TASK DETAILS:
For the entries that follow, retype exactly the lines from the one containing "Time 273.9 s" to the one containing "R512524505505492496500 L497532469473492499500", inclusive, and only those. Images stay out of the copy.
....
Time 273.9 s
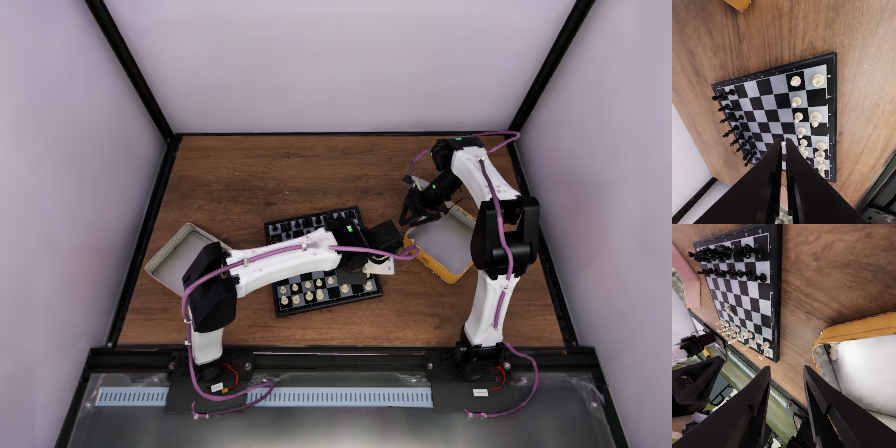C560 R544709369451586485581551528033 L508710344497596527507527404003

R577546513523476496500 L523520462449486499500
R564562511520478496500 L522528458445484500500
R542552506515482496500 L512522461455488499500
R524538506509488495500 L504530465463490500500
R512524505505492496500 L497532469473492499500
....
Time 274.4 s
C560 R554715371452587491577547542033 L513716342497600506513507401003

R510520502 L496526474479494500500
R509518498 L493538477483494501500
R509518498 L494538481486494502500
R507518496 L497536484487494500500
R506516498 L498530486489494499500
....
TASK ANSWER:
Time 273.9 s
C560 R544709369451586485581551528033 L508710344497596527507527404003

R577546513523476496500 L523520462449486499500
R564562511520478496500 L522528458445484500500
R542552506515482496500 L512522461455488499500
R524538506509488495500 L504530465463490500500
R512524505505492496500 L497532469473492499500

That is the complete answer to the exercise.